De rechtbank is van oordeel dat deze feiten, gelet op de omvang van het witwassen en uitgaande van de oriëntatiepunten voor fraude/witwassen van het LOVS, in beginsel een onvoorwaardelijke gevangenisstraf rechtvaardigen. Gelet echter op het aanzienlijke tijdsverloop tussen de feiten en de berechting, zal de rechtbank in plaats daarvan overgaan tot de oplegging van een taakstraf in de vorm van een werkstraf.
Bij de bepaling van de hoogte van de werkstraf neemt de rechtbank als uitgangspunt de hoogte van het witgewassen geldbedrag. De rechtbank gaat bij een fraudebedrag van meer dan 500.000 euro waarbij, zoals in casu, bovendien sprake is van de aankoop van twee woningen, uit van een maximale werkstraf van 240 uren.
Nu verdachte door het feit zelf financieel zwaar is getroffen, ziet de rechtbank aanleiding deze straf met een vierde deel te verlagen.

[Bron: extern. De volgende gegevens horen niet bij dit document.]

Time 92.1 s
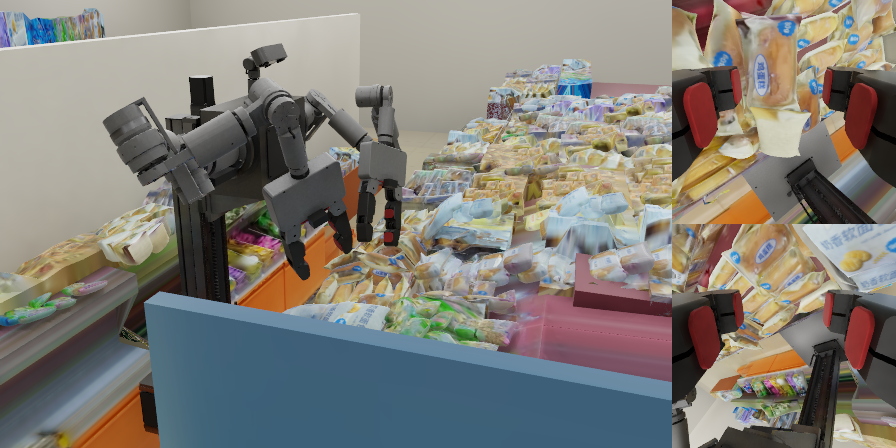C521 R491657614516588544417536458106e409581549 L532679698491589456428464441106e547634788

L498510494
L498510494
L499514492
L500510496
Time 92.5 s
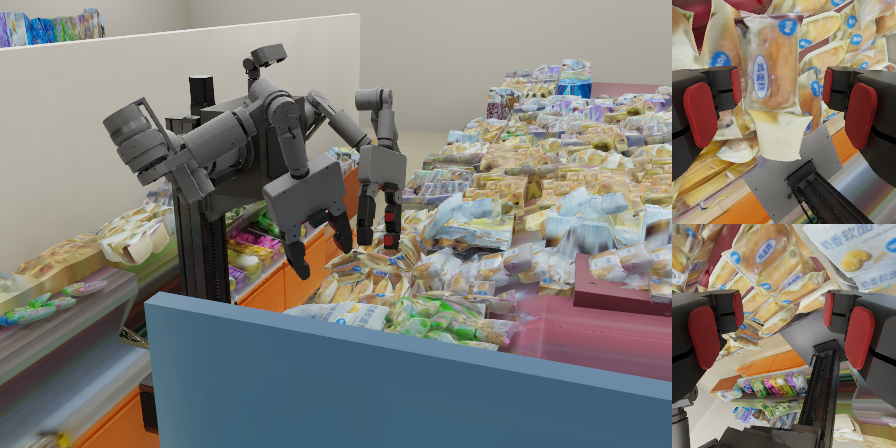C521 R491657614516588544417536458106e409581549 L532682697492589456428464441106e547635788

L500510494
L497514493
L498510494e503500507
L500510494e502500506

Toepassing van wetsartikelen

De rechtbank heeft gelet op de artikelen 22c, 22d, 47, 57 en 420bis van het Wetboek van Strafrecht, zoals deze artikelen golden ten tijde van het bewezen verklaarde.

DE UITSPRAAK VAN DE RECHTBANK LUIDT:

Verklaart het ten laste gelegde bewezen, te kwalificeren en strafbaar zoals voormeld en verdachte daarvoor strafbaar.
Verklaart niet bewezen hetgeen aan verdachte meer of anders is ten laste gelegd dan het bewezen verklaarde en spreekt verdachte daarvan vrij.
Veroordeelt verdachte tot:

een taakstraf, bestaande uit het verrichten van 180 uren onbetaalde arbeid.

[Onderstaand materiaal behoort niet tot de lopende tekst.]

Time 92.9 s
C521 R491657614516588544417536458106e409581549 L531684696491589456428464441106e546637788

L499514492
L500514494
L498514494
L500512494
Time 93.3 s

Beveelt dat voor het geval de veroordeelde de taakstraf niet naar behoren verricht, vervangende hechtenis voor de duur van 90 dagen zal worden toegepast.
Dit vonnis is gewezen door mr. C.M.M. Oostdam, voorzitter, mr. F.J. Agema en mr. J.Y.B. Jansen, rechters, bijgestaan door W. Brandsma, griffier, en uitgesproken ter openbare terechtzitting van deze rechtbank op 16 januari 2015.

RECHTBANK NOORD-NEDERLAND

Afdeling strafrecht
Locatie Assen
parketnummer 19/614019-10

Voetnoten

1.HR 19 december 1995, NJ 1996, 249 (Zwolsmanarrest), HR 30 maart 2004, NJ 2004, 376, HR 1 februari 2005, NJ 2006, 421
3.Bij het UWV en de belastingdienst zijn deze arbeidsrelatie en loongegevens (in 2004) niet bekend, zie respectievelijk pagina 184A e.v. en pagina 178A e.v. van voornoemd dossier.
4.Bij het UWV en de belastingdienst zijn deze arbeidsrelatie en loongegevens (in 2004) niet bekend, zie respectievelijk pagina 185 e.v. en pagina 179 e.v. van voornoemd dossier.
5.HR 8 januari 2013, LJN: BM4449.
6.waarvan ter terechtzitting van 11 november 2014 een extract is overgelegd door de officier van justitie.